WTH can't input helpers be read only in UI

I don’t believe Frenck’s post, that you quoted above, is about entities created by the Template, MQTT, REST, etc integrations. All of those official integrations allow the user to decide, based on their intended application, whether to employ attributes or not.

The advantage the attributes property has over an entity’s state property is that it’s not limited to just a 255-character string; it’s a dictionary whose values can contain other data types with no size limitation (other than the host’s hardware limits).

The comment by Frenck that does apply is the one he posted above:

A read only input helper would be a sensor… not an input.

Based on that opinion, CentralCommand and TheFes offered straightforward ways of employing a Trigger-based Template Sensor whose value can be easily set by a service call, just like for an Input helper. CentralCommand’s example offers the additional advantage of supporting device_class and unit_of_measurement so the value’s appearance in the UI can be influenced (not possible with Input helpers).

I entirely disagree, but this is clearly not the place to discuss this. So I will leave it at that and not drag this WTH any further offtopic.

Just one thing : input helpers do absolutely support unit_of_measurement. I use it all the time.

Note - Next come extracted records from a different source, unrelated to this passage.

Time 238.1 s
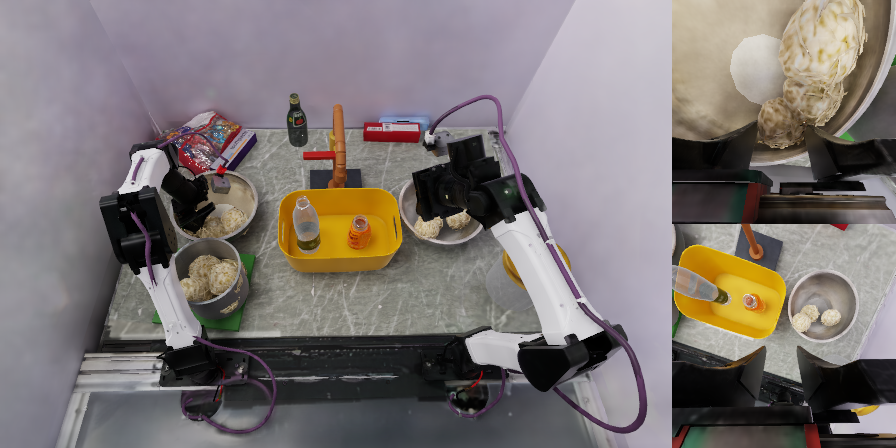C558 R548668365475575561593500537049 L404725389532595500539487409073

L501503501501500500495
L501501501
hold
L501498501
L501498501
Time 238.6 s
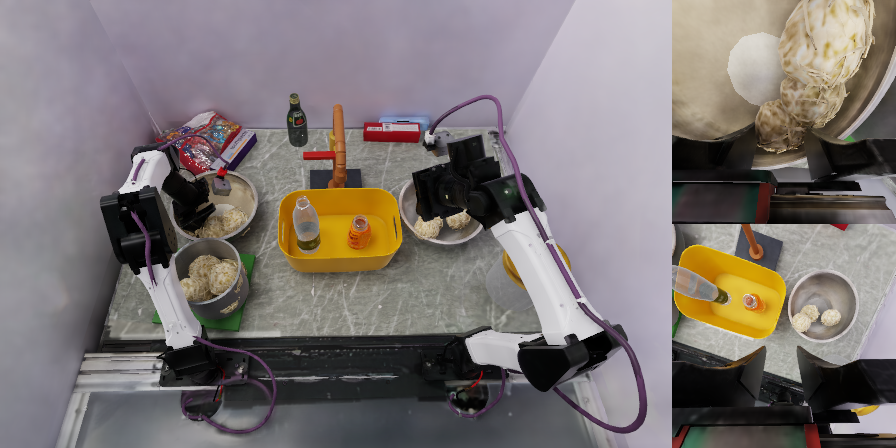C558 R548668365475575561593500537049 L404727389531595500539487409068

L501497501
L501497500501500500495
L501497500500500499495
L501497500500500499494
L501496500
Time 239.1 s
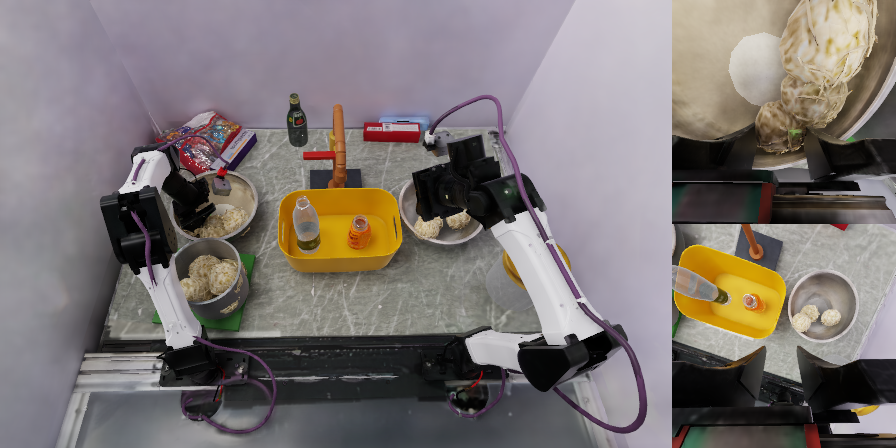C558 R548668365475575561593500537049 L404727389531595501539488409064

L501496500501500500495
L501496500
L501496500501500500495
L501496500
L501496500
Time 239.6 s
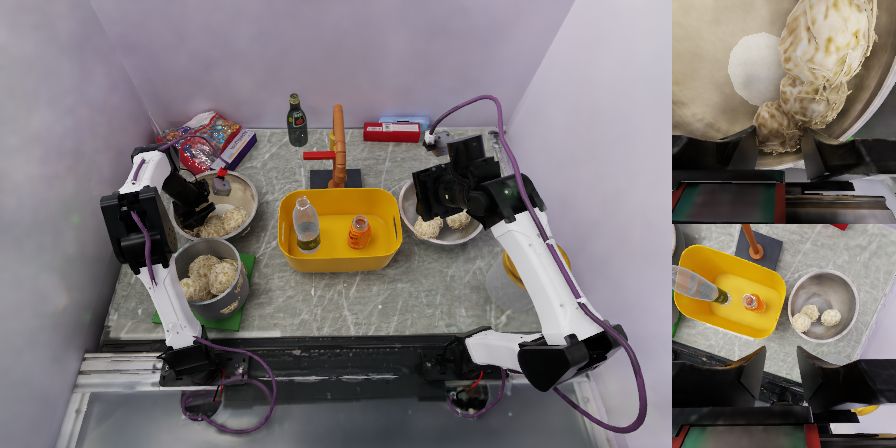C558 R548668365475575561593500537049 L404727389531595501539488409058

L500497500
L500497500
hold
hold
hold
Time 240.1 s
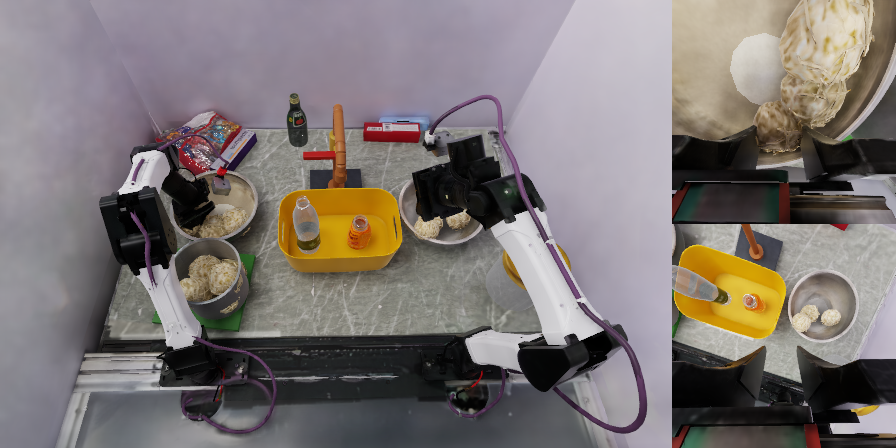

Yes, you’re correct; Input Number supports unit_of_measurement but not device_class. All other Input helpers support neither (nor icon); a Template Sensor offers far more control over its value’s appearance.

Input number, input text and input select all support icon. I don’t really see the point of UoM on anything other than a number. The lack of device_class and state_class configurability is indeed a shortcoming and could / should be addressed in the future.

Template Sensors also supports all the attributes needed for long term energy measurement so that would be useful for someone who wants to create a “variable” for that purpose.

I suspect it may face the same objection that Frenck posted earlier.

? I didn’t. There’s no attributes at all in here:

I mentioned if you wanted attributes you could do that too since I know the variables component supports that. But this entity just has a state.

For reference I have nothing wrong with fes’s solution. It’s a pretty creative way to make it so you can easily create and manage variables on the fly with no changes to yaml. But if you don’t like attributes you don’t need them.

Right, I was mostly referring to fes’s code. Yours is certainly a better approach imo. But in the end it all boils down to the same point: all that should not even be necessary. All these are workarounds. They’re reimplementing the concept of a variable with unneeded overhead and boilerplate code. All that should be abstracted away in an easy, intuitive and simple to use way over the UI, in the HA core. As far as I see it, input_* are almost there, at least for the common use cases.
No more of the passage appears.